Maryland logger, 21-year-old deadlocked in chase for World Series of Poker title, $8.55M

By Oskar Garcia, AP
Tuesday, November 10, 2009

Logger, young pro about even in WSOP title chase

LAS VEGAS — A 21-year-old looking to become the youngest poker champion in history and a western Maryland logger were about even in chips early Tuesday as they chased the World Series of Poker main event title and its $8.55 million top prize.

Joe Cada of Shelby Township, Mich., began play Monday night in Las Vegas with more than double the chips of 46-year-old Darvin Moon, but Moon erased the lead in 12 hands.

The self-employed logger from Oakland, Md., revealed a pair of queens during a showdown to rake in a pot worth millions of chips. Cada shook his head after he lost and briefly stood up from the table, walking over and chatting with two of his supporters.

The lead changed several more times before the players took a 20-minute break after one-and-a-half hours at the table.

Cada was ahead by less than 4 million chips after 52 hands, with 194.8 million chips in play.

The chips don’t have monetary value. One player had to take all his opponent’s chips to win the tournament.

Moon cut into Cada’s chip lead on the first hand of the night, when each player was dealt a pocket pair, but Moon’s queens were better than Cada’s nines. A king to pair the board kept both players from betting on the river, but Moon picked up more than 25 million chips on the hand.

With a stack of cash and a gold bracelet on the felt, and nearly 1,500 screaming fans in a capacity crowd at the Rio All-Suite Hotel & Casino, Moon and Cada began a tug-of-war to end an epic tournament that began with 6,494 players in July.

“For the last four years, I’ve been waiting to play this tournament,” Cada said Monday. “Now, it means everything.”

After a 115-day break, Cada and Moon endured more than 14½ hours through 276 hands at the final table on Saturday and early Sunday when they outlasted seven others to make it to heads up play.

If Cada wins, he would become the youngest main event winner in the 40-year history of the series, breaking a record set last year by Peter Eastgate of Denmark that was previously held for two decades by 11-time gold bracelet winner Phil Hellmuth.

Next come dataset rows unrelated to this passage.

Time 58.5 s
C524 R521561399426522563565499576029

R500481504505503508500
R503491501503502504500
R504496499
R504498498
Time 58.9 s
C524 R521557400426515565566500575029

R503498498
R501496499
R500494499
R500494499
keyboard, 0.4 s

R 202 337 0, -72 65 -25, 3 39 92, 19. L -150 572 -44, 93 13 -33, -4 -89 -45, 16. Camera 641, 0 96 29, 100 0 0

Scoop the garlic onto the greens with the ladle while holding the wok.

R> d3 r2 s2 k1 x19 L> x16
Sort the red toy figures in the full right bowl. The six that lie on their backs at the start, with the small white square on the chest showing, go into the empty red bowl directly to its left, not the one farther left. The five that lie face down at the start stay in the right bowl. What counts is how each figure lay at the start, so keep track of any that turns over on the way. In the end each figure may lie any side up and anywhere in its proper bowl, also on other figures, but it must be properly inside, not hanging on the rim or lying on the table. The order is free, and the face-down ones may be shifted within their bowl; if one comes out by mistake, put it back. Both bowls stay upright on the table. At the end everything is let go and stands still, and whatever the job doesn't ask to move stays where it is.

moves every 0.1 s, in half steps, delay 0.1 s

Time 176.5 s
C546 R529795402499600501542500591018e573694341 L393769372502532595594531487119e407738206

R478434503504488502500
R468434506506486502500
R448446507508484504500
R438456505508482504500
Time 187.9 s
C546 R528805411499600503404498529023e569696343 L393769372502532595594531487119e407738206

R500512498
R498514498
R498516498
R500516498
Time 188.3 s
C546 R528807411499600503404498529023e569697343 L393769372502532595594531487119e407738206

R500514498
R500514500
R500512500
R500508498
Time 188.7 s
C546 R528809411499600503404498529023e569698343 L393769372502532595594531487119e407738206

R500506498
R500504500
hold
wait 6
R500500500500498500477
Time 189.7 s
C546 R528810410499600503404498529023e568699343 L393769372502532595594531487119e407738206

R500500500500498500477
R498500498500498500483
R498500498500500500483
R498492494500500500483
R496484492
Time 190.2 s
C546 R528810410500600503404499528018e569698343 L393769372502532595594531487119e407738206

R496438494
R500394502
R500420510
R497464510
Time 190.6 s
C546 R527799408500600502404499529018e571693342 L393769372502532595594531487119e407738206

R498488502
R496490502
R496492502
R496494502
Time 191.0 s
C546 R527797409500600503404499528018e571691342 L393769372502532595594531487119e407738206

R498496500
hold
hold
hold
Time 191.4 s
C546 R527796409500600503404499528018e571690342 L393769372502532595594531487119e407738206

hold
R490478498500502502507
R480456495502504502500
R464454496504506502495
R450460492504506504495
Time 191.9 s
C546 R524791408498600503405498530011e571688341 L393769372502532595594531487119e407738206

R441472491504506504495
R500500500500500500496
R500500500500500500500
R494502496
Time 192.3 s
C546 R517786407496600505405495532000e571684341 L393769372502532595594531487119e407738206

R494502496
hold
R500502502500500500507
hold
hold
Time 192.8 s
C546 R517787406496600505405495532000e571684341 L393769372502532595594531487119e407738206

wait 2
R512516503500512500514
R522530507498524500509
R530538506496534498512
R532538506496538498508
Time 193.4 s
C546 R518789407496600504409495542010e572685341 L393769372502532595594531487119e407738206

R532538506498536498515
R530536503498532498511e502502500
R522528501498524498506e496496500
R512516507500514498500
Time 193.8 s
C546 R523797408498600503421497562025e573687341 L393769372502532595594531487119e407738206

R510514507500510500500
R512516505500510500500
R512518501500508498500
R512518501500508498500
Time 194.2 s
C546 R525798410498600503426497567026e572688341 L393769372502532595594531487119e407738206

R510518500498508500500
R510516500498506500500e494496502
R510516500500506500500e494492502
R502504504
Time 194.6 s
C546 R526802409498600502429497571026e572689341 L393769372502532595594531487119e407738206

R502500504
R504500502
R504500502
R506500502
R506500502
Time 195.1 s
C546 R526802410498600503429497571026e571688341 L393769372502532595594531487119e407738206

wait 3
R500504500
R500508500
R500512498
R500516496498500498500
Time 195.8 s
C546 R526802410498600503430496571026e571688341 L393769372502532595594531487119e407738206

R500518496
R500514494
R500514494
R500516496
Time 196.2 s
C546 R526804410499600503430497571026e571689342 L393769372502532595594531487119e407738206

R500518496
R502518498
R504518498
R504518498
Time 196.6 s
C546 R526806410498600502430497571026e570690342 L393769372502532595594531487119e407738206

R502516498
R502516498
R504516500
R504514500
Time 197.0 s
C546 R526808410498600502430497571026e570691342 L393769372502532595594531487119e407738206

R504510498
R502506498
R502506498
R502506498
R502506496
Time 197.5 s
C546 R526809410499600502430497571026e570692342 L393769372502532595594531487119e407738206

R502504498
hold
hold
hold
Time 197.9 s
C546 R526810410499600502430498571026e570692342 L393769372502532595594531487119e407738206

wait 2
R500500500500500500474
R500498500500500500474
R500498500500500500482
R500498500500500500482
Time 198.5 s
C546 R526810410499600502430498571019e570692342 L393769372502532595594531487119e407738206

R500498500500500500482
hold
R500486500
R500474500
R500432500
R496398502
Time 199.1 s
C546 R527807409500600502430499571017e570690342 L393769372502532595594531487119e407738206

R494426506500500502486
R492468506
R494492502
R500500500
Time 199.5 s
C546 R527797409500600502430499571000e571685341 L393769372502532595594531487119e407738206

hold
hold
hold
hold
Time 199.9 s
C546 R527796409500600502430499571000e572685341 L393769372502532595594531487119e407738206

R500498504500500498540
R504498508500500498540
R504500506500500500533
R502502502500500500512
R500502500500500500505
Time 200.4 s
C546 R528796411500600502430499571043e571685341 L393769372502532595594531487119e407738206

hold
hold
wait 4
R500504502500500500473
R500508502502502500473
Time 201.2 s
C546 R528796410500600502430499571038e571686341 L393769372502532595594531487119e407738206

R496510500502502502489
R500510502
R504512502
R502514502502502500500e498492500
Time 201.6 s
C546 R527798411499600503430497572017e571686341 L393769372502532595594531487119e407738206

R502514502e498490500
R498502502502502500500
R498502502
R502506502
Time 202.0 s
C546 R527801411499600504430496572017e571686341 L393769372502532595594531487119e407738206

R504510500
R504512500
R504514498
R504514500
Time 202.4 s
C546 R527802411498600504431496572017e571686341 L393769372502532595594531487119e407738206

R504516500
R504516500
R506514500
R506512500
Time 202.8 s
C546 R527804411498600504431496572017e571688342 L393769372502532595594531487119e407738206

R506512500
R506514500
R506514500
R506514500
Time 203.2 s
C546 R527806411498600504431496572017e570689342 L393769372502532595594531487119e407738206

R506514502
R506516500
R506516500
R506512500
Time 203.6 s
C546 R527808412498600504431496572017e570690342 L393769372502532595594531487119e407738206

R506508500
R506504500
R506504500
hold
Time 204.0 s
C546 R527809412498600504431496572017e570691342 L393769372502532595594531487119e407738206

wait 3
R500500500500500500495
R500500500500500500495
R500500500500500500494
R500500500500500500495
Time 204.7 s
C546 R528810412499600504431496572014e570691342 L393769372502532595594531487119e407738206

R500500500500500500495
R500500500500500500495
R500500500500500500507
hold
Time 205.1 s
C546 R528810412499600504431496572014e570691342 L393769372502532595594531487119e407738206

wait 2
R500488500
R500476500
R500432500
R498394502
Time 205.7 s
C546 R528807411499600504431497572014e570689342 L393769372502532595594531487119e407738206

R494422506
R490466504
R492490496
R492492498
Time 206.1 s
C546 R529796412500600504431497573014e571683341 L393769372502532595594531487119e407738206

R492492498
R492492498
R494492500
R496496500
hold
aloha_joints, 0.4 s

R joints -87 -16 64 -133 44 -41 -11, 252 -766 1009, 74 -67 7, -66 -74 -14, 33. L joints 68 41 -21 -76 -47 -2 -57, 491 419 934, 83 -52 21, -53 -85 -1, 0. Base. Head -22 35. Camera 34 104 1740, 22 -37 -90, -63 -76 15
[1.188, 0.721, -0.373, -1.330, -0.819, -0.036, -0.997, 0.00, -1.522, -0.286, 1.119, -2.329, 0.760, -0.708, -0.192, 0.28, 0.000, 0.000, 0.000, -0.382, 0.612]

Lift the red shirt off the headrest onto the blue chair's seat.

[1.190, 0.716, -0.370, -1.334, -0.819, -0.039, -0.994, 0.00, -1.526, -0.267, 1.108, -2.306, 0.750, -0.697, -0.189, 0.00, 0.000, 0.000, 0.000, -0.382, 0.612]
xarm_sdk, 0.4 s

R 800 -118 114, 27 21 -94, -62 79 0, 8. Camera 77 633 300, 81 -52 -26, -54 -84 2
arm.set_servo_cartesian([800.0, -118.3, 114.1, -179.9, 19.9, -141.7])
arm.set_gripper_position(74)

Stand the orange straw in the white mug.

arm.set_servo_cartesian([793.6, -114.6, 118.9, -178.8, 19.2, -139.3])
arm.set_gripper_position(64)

Moon entered heads-up play with slightly fewer chips than he started the nine-way final table with, making him an underdog in chips for the first time all tournament.

When asked what his strategy was to outplay Cada, Moon said: “Win. Just win.”

Unlike Cada, who said he regularly plays about a dozen tournaments at a time online or three at a time in heads-up cash games, Moon hasn’t played a single hand of online poker. He doesn’t own a computer or have an e-mail address.

Moon, who called the World Series of Poker a “dream come true,” said a title in gambling’s most prestigious event isn’t about winning extra money.

“Me and my wife were walking up the hall and she said, ‘Do you know how much money you’re guaranteed now?’ I said, ‘I don’t know, and I don’t care,’” Moon said. “I don’t even look at that. If you look at that, you’re going to go crazy.”

Second place in the tournament is worth $5.18 million.